Perceptions of African-American Middle and High School Students About Stuttering

Susan Roesti1, Glen Tellis1, and Rodney Gable2
1Indiana University of Pennsylvania, Dept. of Special Education, 259 Davis Hall, Indiana, PA I 5 705
2Bowling Green State University, 242 Health Centetg Dept of Communication Disorders, Bowling Green, OH, 43402

SUMMARY

The Stuttering Inventory for African-American Students was administered to 168 African-American middle and high school students to determine their perceptions about stuttering. Results indicate that the scale is a reliable and valid instrument. The 25-item, three-factor scale adequately examines concepts that relate to perceptions, causes of, cures for, reactions to stuttering, and social perceptions about stuttering. Results also indicate that females are more likely than males to disagree about the causes of, cures for, and reactions to stuttering and that the race of the therapist is not important when treating persons who stutter. Implications for assessment and treatment are discussed.

  1. Introduction
There has been a growing interest in gathering information about African-American perceptions about stuttering (Cooper & Cooper, 1998; Leith & Mims, 1975; Robinson & Crowe, 1998, Madding, 1995; Tellis, 2002; Tellis & Tellis, 2003). African-Americans are the second largest minority in the United States (U.S. Bureau of the Census, 2000). According to the recent U.S. Census estimates there are 33.9 million African-Americans in the United States, or about 13% of the total U.S. population (U.S. Bureau of the Census, 2000). By 2050, it is projected that the African-American population will increase to 15% of the U.S. population (Day, 1996). Experts have indicated that the prevalence of stuttering in the population is about 1% (Bloodstein, 1995); however, prevalence estimates of 2.8% for African-American high school students who stutter (Gillespie & Cooper, 1973) and 2% for African-American preschoolers who stutter (Proctor et al., 2001) have been reported.
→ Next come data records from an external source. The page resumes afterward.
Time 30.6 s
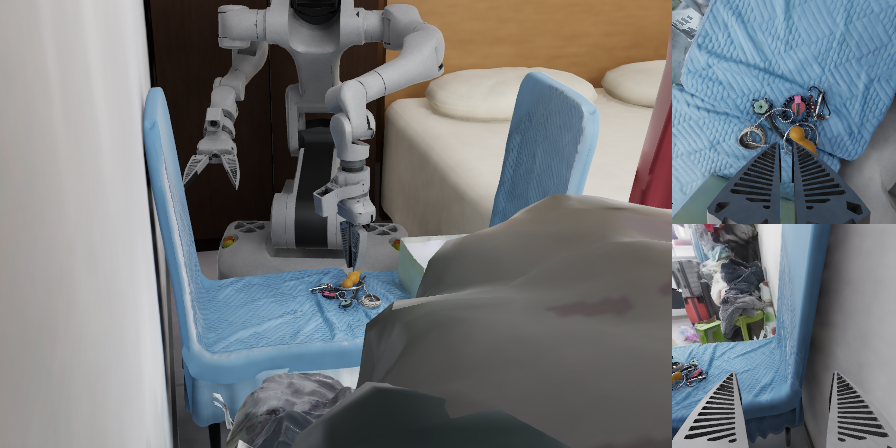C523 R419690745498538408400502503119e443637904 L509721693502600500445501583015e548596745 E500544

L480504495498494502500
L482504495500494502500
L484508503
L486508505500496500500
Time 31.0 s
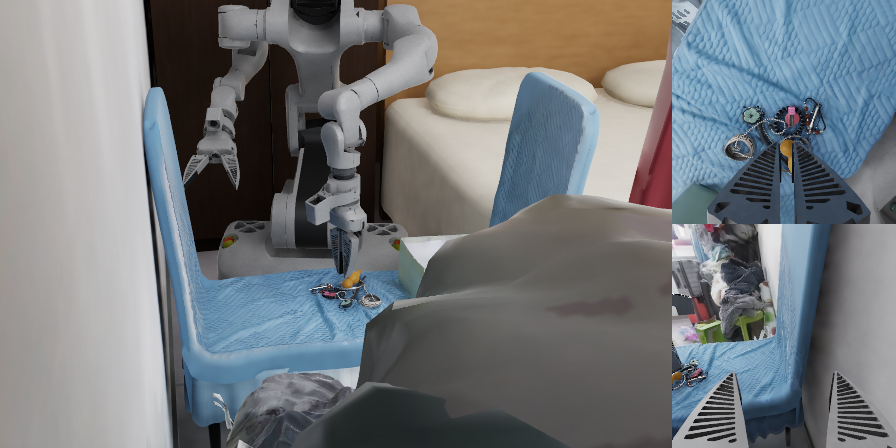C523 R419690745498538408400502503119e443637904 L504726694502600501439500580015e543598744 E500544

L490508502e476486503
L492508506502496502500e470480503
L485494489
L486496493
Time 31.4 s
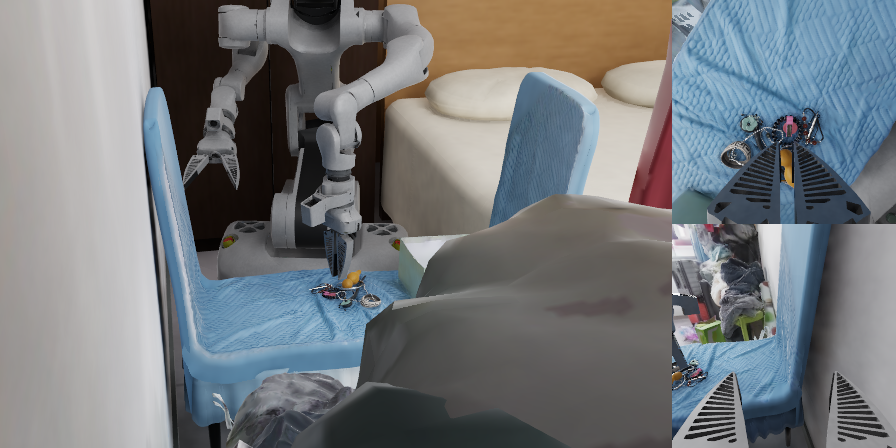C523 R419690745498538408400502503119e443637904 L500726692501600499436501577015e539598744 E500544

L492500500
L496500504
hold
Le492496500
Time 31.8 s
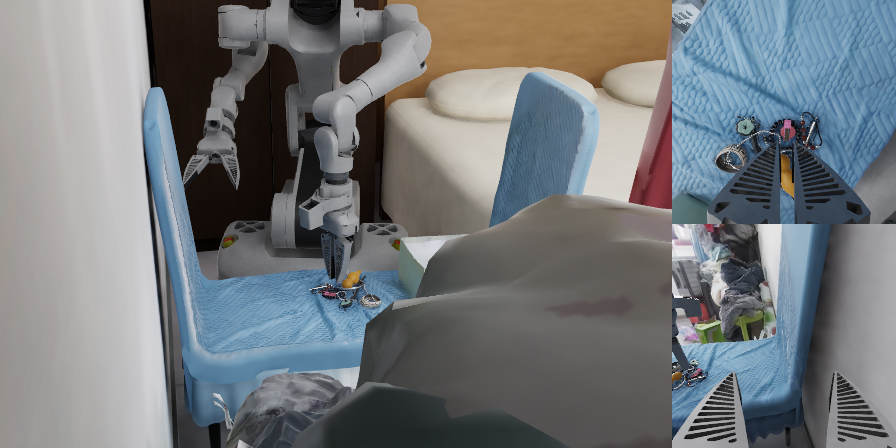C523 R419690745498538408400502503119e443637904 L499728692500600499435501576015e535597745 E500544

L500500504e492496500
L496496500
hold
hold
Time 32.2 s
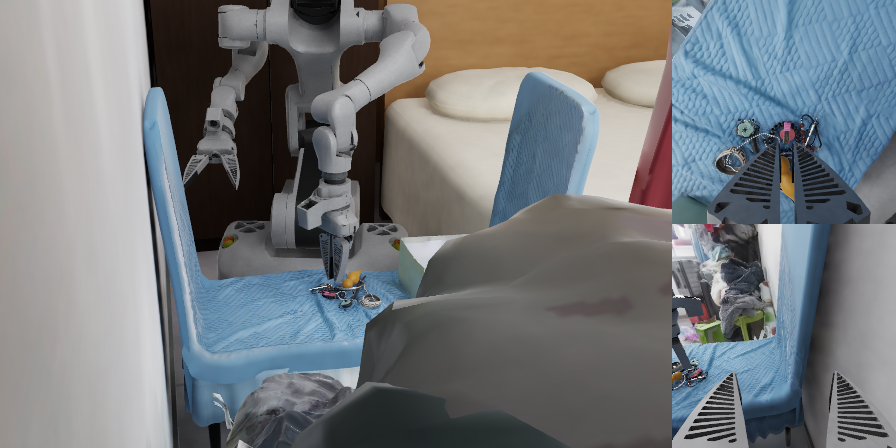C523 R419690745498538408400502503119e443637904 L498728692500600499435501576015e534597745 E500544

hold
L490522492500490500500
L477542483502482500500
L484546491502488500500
Results from previous studies indicate that some African-Americans may believe that stuttering may be caused: when a mother eats improper foods while nursing, when an infant looks in a mirror, if a child is tickled too much, if a child gets a haircut before saying the first word. Other causes that African-Americans attribute to stuttering include: a mother seeing a snake during pregnancy, a mother dropping a baby, a child being scared, and a dog biting a child (Robinson & Crowe, 1998). According to Madding (1995), a majority of African-Americans males in her study indicated that they were less likely to date or marry a person who stutters. Also, white-collar African-American workers reported they were less likely to mock or make fun of a person who stutters.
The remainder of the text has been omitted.